Сегодня будет много записей. Не обращайте внимание. Я сижу дома, болею, и мне нечем заняться, кроме как смотреть в ящик на Петросяна и читать Гессе. Старина Герман так прекрасен, что от него надо время от времени отвлекаться. Так что остается писать сюда.
Думая о Гессе, я вспомнила историю про немецкого мальчика. И подумала, что она достаточно забавна, чтобы поделиться с вами.
читать
Однажды, находясь на учении в ГУКИ, я проходила производственную практику. Смысл ее был туманен, но инициатива исходила от мастера, а потому отказ был невозможен. Работала большая часть курса.
Это было на рождественских каникулах. Отчетливо помню – на улице ослепительно сияло солнце, но было –25 градусов. Мы – студенты доблестной кафедры МАСПР – должны были встречать гостей народных гуляний, рассредоточившись по секретным точкам Центрального Парка Культуры и Отдыха. Мальчики были наряжены скоморохами, девочки – матрешками.
В этом месте те, кто представляет себе мою внешность, уже должны начинать смеяться. У меня узкое лицо и худощавое телосложение, что никак не обеспечивает связь с образом тучной куклы. А главное – лицо еврейское. Какая там рашен матрешка.
Но на улице было –25. Я надела на себя пару-тройку брюк, четыре свитера и пуховик. Прямо на это безОбразие был водружен красный сарафан, голова – замотана русским цветным платком, а сверху – надета «шапка Мономаха». Это был «полный вперед».
Я работала с партнершей. Нашей главной обязанностью было ловить входящих в парк посетителей и «создавать им праздничное настроение». Процесс создания оного выражался в том, что мы заставляли гостей петь, плясать, разыгрывали их или что-либо изображали перед ними. Народ – большей частью молодое поколение – в ужасе пытался сопротивляться. А вот бабушки и дедушки, воспитанные на МАСПР, с радостью пели и плясали.
И вот в какой-то момент, среди толп руссо туристо, к нам в руки попал мальчик. Он пытался проскользнуть в ворота парка, но был схвачен нами в дверях.
- Ну, добрый молодец! – радостно сказала моя коллега – Щаз будешь нам петь, иначе мы тебя не пропустим!
Между тем я, глядя на «доброго молодца», уже смутно начинала понимать, что с ним что-то не так.
Он был одет очень скромно, в темную куртку и брюки, на голове у него была шапка. Трудно сказать, сколько ему было лет. Рост, очертания фигуры и голова говорили, что скорее всего он находится в переломном возрасте – между ребенком и юношей. Черты лица уже были мужскими, но кожа щек еще хранила детскую гладкость. У него был изящный, небольшой нос, тонкие губы, острые скулы. За стеклами маленьких очков поблескивали холодные голубые глаза. Из-под шапки выбивались мягкие белокурые локоны.

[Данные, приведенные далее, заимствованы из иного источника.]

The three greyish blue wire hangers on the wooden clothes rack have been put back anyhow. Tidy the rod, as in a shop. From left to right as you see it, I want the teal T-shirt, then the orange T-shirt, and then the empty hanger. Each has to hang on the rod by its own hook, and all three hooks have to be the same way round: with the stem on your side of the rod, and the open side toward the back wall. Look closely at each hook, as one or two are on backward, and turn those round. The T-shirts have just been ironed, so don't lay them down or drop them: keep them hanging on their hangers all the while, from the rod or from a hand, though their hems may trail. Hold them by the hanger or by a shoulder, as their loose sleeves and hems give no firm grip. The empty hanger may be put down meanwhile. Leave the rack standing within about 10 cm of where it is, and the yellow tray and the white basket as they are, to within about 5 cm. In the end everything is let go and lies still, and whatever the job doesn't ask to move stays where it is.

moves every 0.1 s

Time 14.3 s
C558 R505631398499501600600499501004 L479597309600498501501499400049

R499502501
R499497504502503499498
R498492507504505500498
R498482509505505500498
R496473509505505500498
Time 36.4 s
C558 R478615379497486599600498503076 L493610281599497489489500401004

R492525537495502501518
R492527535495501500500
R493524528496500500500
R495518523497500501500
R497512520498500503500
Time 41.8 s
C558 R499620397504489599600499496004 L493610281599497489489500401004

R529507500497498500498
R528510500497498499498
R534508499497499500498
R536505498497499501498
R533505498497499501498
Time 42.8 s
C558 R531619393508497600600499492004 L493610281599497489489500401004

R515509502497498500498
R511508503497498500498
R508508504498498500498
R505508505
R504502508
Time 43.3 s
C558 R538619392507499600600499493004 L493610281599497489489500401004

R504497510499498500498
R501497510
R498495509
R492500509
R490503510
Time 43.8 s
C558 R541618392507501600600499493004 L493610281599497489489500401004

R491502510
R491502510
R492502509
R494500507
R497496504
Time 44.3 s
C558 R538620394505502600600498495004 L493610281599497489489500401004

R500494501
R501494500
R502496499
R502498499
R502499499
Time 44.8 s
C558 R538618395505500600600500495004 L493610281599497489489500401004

Мальчик был прекрасен. Я не в состоянии не замечать красоту. В тот краткий момент оценки, когда все эти впечатления пронеслись в моей голове, он открыл рот и сказал:
- Йа не могу спет по-руски.
Воцарилась пауза.
- А ты откуда? – спросила моя коллега.
- Из Германия.
В следующий миг я издала дикий вопль восторга, который заставил мальчика в ужасе покоситься на меня.
- О! Германия – это лучшая страна на свете! – изрекла я и нависла над ребенком.
Моя коллега, понимая, что добром это не закончится, поспешила опередить шквал вопросов, и грозно добавила:
- Значит, петь будешь по-немецки!
Мальчик посмотрел на нас ледышками германских глаз, подумал, и вдруг запел. Он пел тихо, но вполне мелодично.
Смущение, подобное тому, что в этот момент владело им, мы многократно наблюдали до этого на лицах отечественных детей – они конфузились, сердились, румянились. А этот только часто хлопал светлыми ресницами, отводя глаза.
Когда он замолчал, мы набросились на него:
- И про что эта песня?
- Это песня… про праздник… про зима.
После песни юноша был отпущен на волю. Мне очень хотелось расспросить его, откуда он приехал и как оказался здесь, но он явно спешил. Как только мы расступились перед ним, он быстро ринулся прочь. Правда, успел сказать «спасибо», чего не делали русские дети.
Мальчика я запомнила отчетливо. Сейчас, глядя на фотографии Гессе, он представился мне самым ярким образом. Наверное, сам Герман Иваныч в 12 лет был таким же: с золотистым румянцем на щеках, с тонкими, но еще округлыми чертами, и таким же серьезным, холодным взглядом голубых прозрачных глаз.
…Надеюсь, сейчас мальчик далеко от холодной России. Где-нибудь в Альпах.